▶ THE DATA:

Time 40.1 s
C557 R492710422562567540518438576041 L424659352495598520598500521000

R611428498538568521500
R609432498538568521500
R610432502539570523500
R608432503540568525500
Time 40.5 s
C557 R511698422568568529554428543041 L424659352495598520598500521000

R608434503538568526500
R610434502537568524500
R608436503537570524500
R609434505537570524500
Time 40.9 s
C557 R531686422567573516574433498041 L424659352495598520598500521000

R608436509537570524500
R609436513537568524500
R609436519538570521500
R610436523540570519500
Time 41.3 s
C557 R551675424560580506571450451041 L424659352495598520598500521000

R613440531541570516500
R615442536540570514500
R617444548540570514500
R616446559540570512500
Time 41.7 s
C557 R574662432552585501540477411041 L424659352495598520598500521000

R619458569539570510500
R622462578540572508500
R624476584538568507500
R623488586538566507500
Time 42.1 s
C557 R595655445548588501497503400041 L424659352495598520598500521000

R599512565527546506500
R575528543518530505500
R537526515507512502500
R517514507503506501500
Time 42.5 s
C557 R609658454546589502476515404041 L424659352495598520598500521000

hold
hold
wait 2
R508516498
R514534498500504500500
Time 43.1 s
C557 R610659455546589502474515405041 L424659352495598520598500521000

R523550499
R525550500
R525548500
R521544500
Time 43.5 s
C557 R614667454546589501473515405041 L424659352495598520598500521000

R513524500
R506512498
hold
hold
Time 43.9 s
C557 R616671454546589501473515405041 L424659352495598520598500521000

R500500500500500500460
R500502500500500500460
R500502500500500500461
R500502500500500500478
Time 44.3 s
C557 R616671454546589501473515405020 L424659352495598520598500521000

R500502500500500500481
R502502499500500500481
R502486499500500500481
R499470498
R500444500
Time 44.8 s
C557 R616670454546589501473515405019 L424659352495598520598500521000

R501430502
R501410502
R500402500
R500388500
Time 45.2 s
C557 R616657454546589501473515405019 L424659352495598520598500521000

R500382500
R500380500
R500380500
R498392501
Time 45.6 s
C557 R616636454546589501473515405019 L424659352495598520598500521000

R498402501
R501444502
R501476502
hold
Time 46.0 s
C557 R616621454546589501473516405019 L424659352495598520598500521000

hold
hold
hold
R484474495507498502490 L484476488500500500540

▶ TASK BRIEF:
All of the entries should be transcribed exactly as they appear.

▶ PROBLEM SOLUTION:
Time 40.1 s
C557 R492710422562567540518438576041 L424659352495598520598500521000

R611428498538568521500
R609432498538568521500
R610432502539570523500
R608432503540568525500
Time 40.5 s
C557 R511698422568568529554428543041 L424659352495598520598500521000

R608434503538568526500
R610434502537568524500
R608436503537570524500
R609434505537570524500
Time 40.9 s
C557 R531686422567573516574433498041 L424659352495598520598500521000

R608436509537570524500
R609436513537568524500
R609436519538570521500
R610436523540570519500
Time 41.3 s
C557 R551675424560580506571450451041 L424659352495598520598500521000

R613440531541570516500
R615442536540570514500
R617444548540570514500
R616446559540570512500
Time 41.7 s
C557 R574662432552585501540477411041 L424659352495598520598500521000

R619458569539570510500
R622462578540572508500
R624476584538568507500
R623488586538566507500
Time 42.1 s
C557 R595655445548588501497503400041 L424659352495598520598500521000

R599512565527546506500
R575528543518530505500
R537526515507512502500
R517514507503506501500
Time 42.5 s
C557 R609658454546589502476515404041 L424659352495598520598500521000

hold
hold
wait 2
R508516498
R514534498500504500500
Time 43.1 s
C557 R610659455546589502474515405041 L424659352495598520598500521000

R523550499
R525550500
R525548500
R521544500
Time 43.5 s
C557 R614667454546589501473515405041 L424659352495598520598500521000

R513524500
R506512498
hold
hold
Time 43.9 s
C557 R616671454546589501473515405041 L424659352495598520598500521000

R500500500500500500460
R500502500500500500460
R500502500500500500461
R500502500500500500478
Time 44.3 s
C557 R616671454546589501473515405020 L424659352495598520598500521000

R500502500500500500481
R502502499500500500481
R502486499500500500481
R499470498
R500444500
Time 44.8 s
C557 R616670454546589501473515405019 L424659352495598520598500521000

R501430502
R501410502
R500402500
R500388500
Time 45.2 s
C557 R616657454546589501473515405019 L424659352495598520598500521000

R500382500
R500380500
R500380500
R498392501
Time 45.6 s
C557 R616636454546589501473515405019 L424659352495598520598500521000

R498402501
R501444502
R501476502
hold
Time 46.0 s
C557 R616621454546589501473516405019 L424659352495598520598500521000

hold
hold
hold
R484474495507498502490 L484476488500500500540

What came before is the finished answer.